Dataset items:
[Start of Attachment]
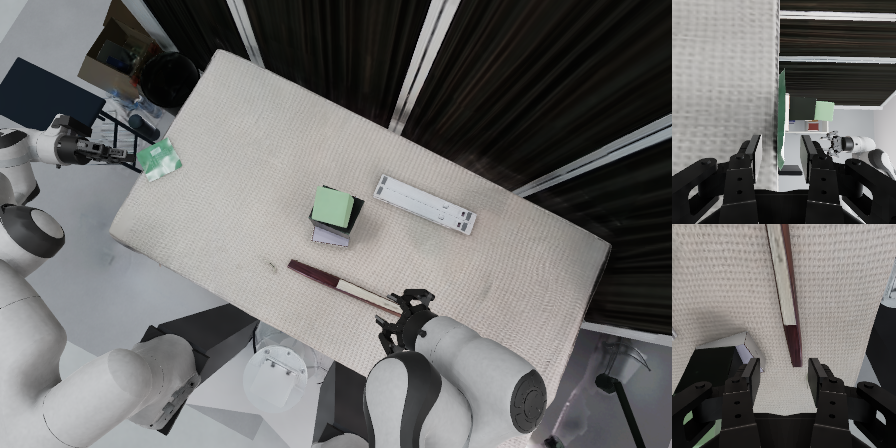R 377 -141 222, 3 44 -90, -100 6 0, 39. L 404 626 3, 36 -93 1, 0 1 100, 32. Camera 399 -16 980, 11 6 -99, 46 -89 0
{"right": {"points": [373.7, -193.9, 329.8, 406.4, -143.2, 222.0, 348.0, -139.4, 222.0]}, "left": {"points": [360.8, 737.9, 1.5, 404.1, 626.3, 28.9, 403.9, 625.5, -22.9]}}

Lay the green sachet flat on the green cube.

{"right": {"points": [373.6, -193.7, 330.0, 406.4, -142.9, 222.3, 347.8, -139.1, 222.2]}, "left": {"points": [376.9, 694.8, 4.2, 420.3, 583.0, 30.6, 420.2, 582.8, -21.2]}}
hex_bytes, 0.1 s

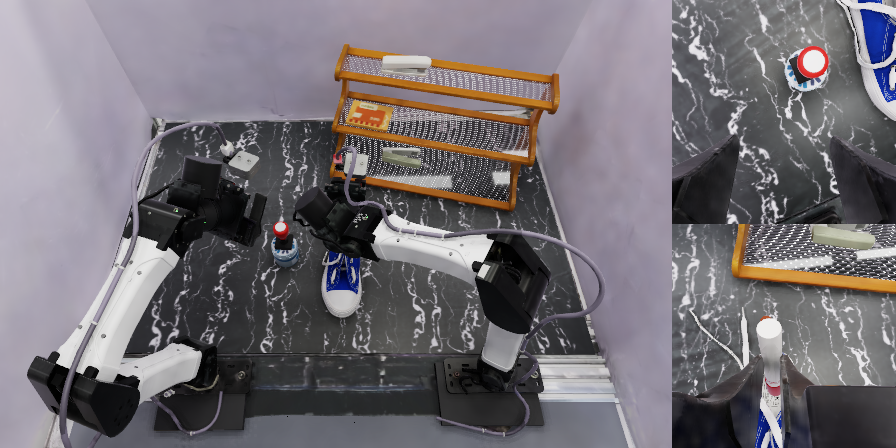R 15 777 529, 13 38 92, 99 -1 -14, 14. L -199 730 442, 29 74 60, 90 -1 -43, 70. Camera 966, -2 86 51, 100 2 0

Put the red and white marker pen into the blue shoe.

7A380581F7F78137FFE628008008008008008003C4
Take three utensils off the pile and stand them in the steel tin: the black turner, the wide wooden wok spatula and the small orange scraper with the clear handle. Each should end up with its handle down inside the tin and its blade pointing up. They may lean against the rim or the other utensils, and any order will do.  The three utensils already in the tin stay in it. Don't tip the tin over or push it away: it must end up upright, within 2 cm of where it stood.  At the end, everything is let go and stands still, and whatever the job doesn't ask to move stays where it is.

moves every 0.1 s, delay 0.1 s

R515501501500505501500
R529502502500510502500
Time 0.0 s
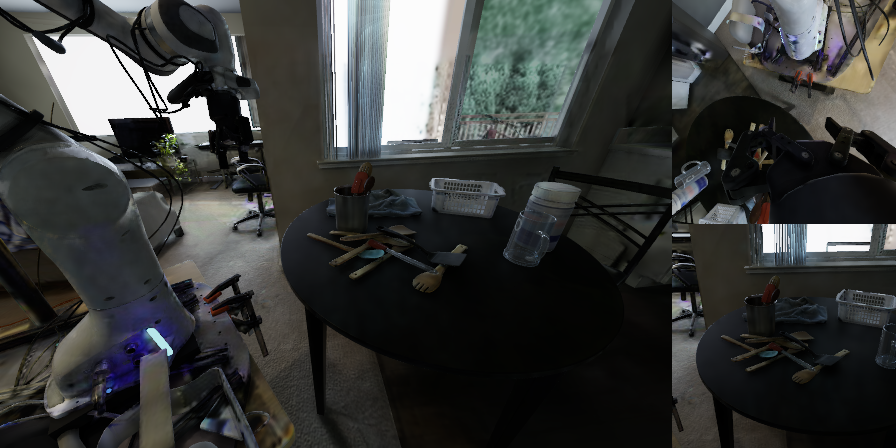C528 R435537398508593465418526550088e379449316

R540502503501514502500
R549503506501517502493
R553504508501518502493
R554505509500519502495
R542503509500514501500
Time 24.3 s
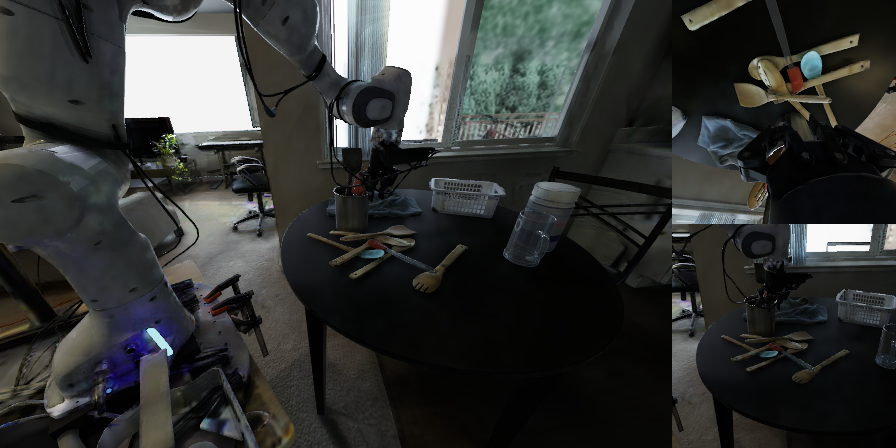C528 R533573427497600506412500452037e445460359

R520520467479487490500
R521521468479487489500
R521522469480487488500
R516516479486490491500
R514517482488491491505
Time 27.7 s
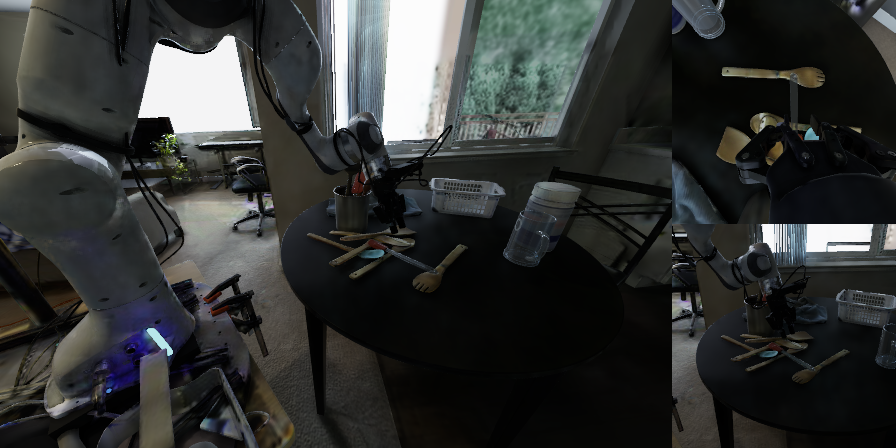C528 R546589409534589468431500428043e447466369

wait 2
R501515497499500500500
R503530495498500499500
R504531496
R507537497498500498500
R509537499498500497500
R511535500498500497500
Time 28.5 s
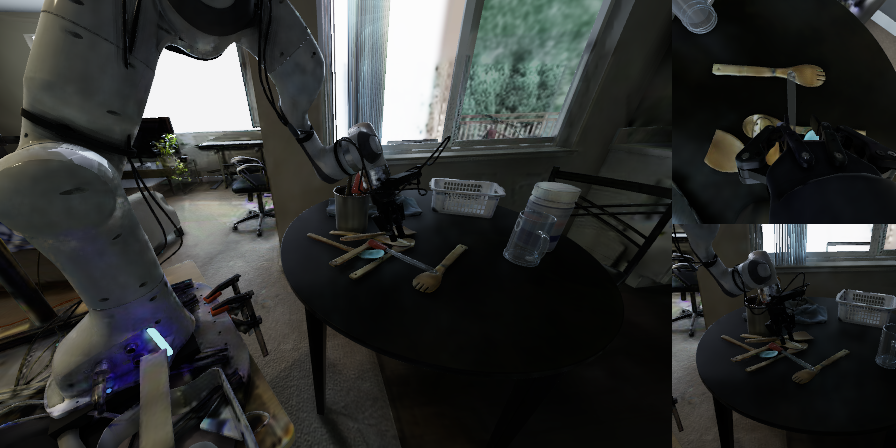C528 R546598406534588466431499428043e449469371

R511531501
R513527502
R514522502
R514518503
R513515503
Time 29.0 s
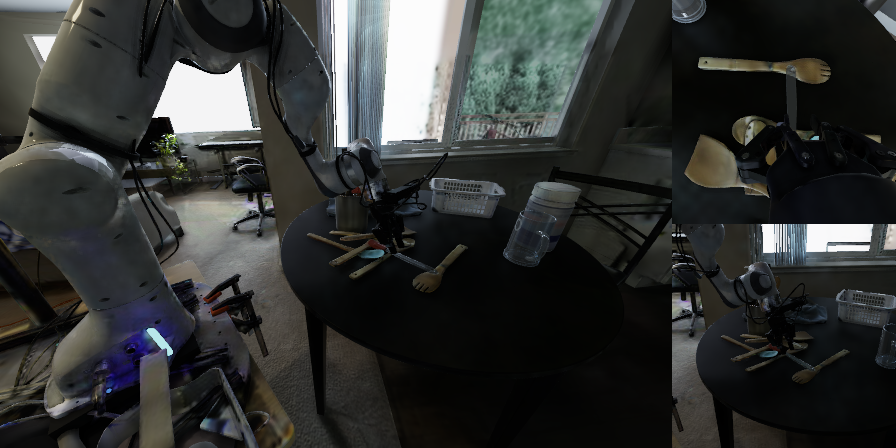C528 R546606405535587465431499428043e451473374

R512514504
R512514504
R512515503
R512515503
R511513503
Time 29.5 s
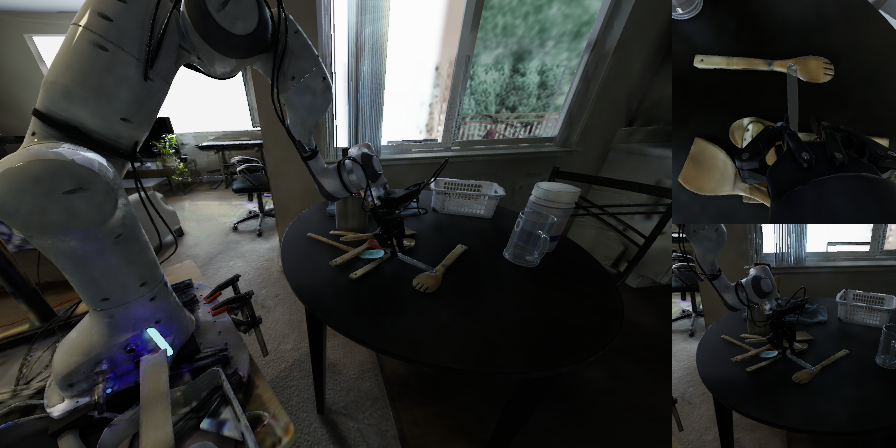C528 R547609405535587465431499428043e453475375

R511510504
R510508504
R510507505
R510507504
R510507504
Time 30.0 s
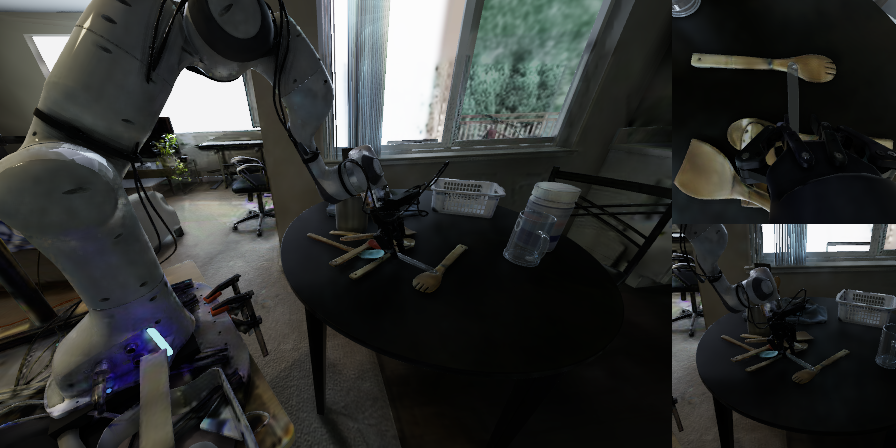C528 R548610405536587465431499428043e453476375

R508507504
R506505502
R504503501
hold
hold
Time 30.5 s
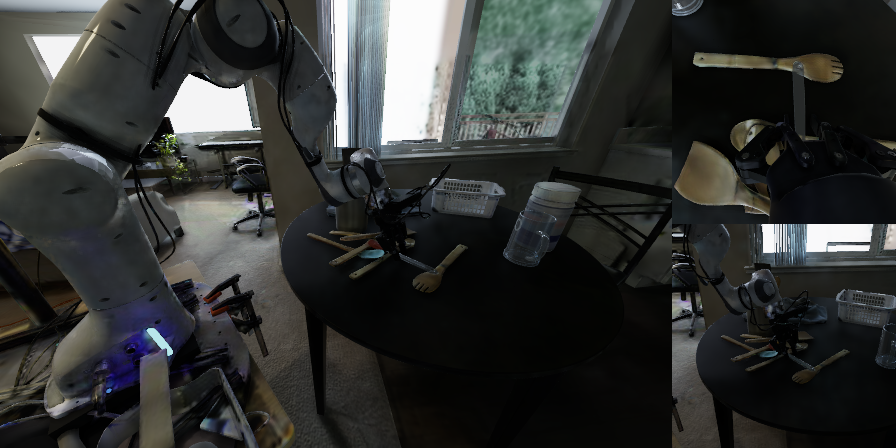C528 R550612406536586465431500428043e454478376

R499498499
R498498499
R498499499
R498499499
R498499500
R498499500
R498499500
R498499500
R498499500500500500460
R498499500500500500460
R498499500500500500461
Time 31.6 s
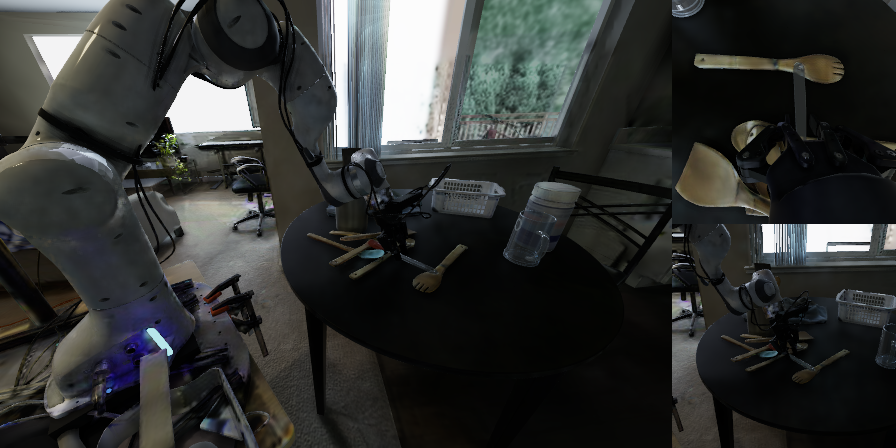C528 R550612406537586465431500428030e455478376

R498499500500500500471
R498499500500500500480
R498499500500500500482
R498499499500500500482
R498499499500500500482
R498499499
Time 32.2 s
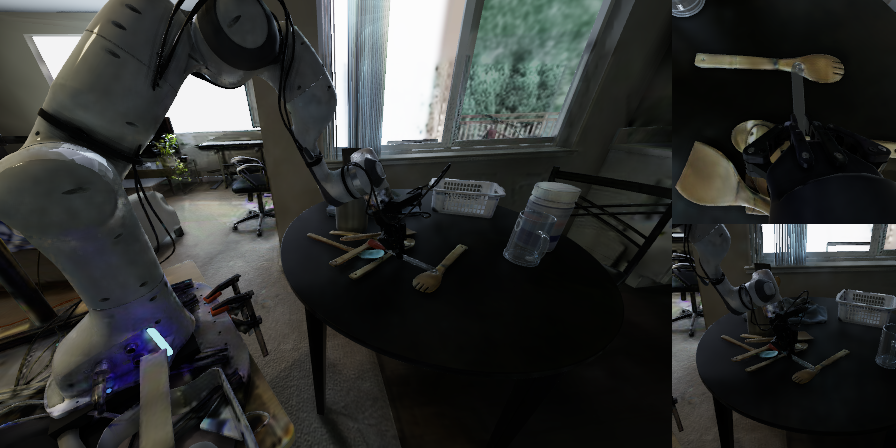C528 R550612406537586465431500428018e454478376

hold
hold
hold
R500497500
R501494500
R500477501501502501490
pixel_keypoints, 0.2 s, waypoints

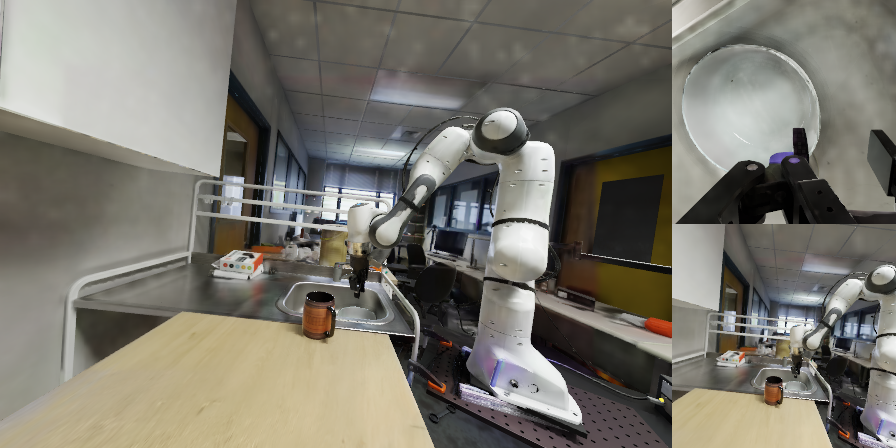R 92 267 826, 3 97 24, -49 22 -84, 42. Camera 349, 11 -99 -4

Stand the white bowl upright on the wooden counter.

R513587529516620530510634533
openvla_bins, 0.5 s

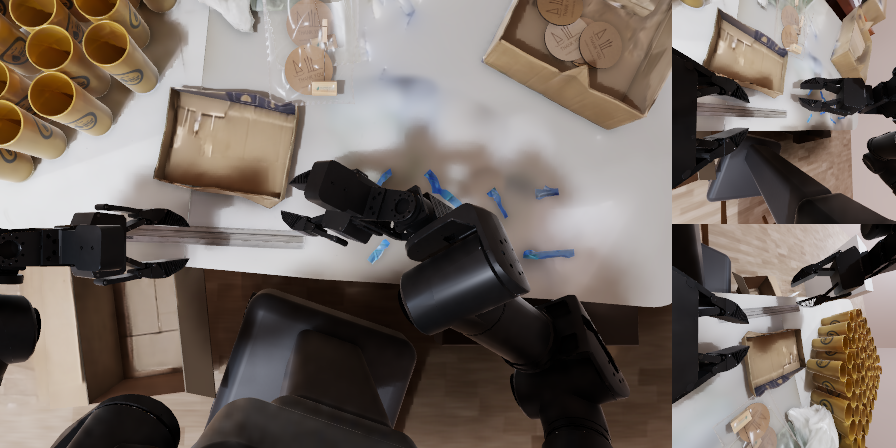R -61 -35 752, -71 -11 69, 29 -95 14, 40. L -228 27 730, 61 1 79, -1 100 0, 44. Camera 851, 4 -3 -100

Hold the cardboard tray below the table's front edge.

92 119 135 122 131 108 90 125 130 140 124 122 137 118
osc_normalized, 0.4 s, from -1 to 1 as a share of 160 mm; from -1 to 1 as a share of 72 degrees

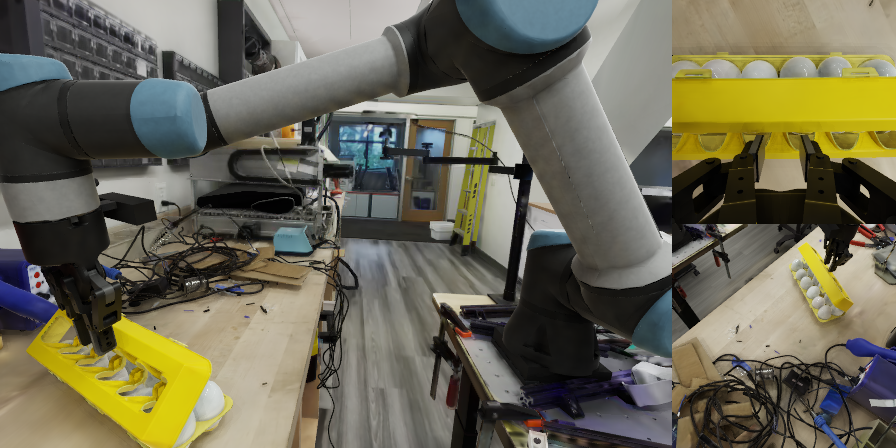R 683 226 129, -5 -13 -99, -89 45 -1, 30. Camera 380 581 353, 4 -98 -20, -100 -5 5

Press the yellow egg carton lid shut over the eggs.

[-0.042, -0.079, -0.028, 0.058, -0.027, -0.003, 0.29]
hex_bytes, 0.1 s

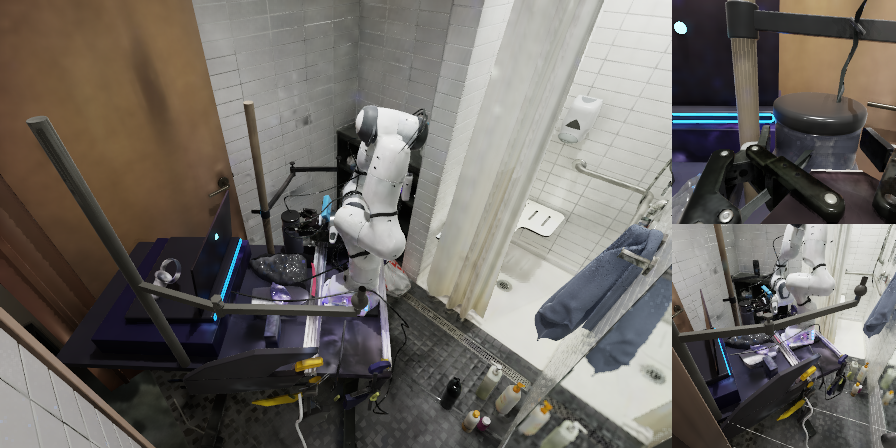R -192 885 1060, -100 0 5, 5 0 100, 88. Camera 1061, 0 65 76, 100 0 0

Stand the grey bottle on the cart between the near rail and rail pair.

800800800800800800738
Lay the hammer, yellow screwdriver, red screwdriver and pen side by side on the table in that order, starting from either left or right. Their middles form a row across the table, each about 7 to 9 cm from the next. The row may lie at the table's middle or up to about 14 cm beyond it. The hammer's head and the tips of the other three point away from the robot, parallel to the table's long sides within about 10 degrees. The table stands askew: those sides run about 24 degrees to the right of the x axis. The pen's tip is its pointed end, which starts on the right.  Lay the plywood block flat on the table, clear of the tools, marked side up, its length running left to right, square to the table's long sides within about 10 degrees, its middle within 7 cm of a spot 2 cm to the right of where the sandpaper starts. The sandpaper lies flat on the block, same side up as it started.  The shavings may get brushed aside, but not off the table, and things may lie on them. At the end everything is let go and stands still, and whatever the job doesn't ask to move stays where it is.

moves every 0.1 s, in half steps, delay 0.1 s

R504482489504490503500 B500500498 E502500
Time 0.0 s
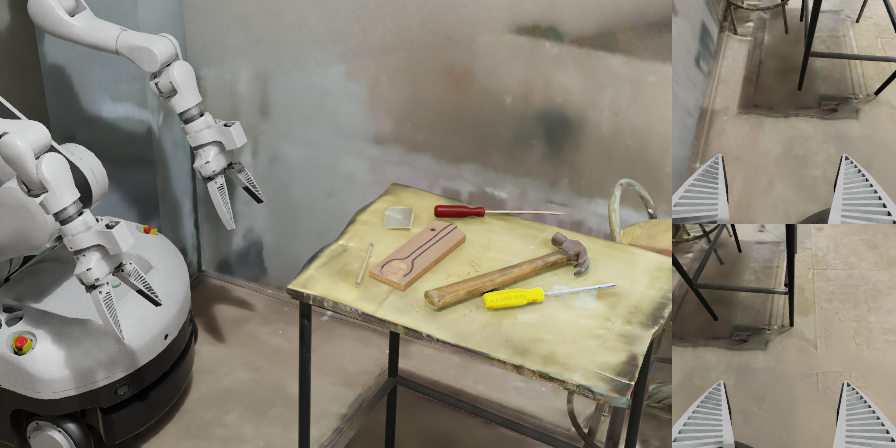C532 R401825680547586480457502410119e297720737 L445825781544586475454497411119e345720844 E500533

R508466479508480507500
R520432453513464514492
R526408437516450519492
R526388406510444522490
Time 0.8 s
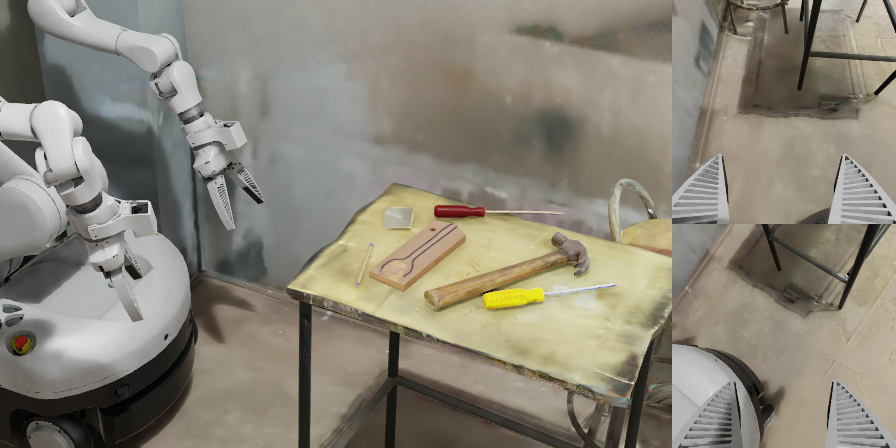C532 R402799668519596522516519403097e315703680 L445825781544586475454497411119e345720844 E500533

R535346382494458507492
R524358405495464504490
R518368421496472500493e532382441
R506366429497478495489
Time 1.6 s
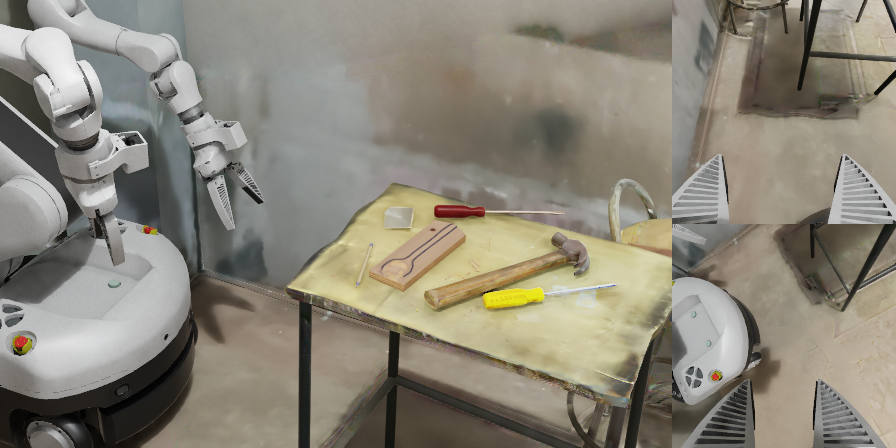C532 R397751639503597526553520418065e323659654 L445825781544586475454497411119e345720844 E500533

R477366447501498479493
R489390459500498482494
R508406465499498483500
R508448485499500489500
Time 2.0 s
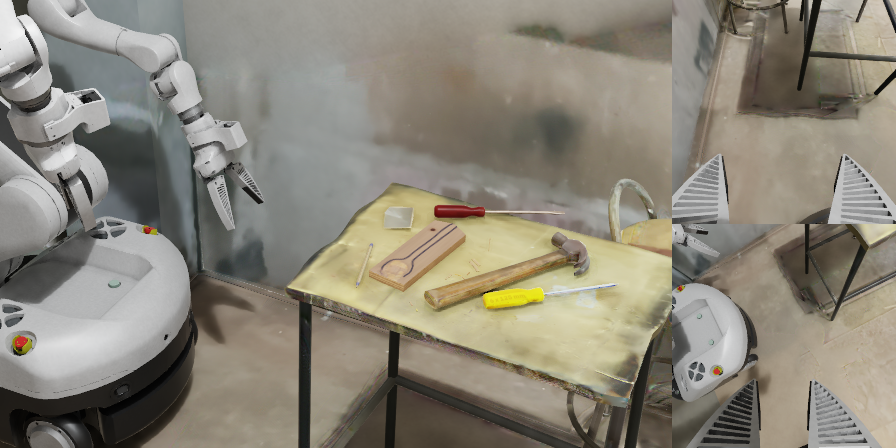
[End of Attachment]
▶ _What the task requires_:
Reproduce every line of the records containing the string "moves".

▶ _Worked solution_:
moves every 0.1 s, delay 0.1 s
moves every 0.1 s, in half steps, delay 0.1 s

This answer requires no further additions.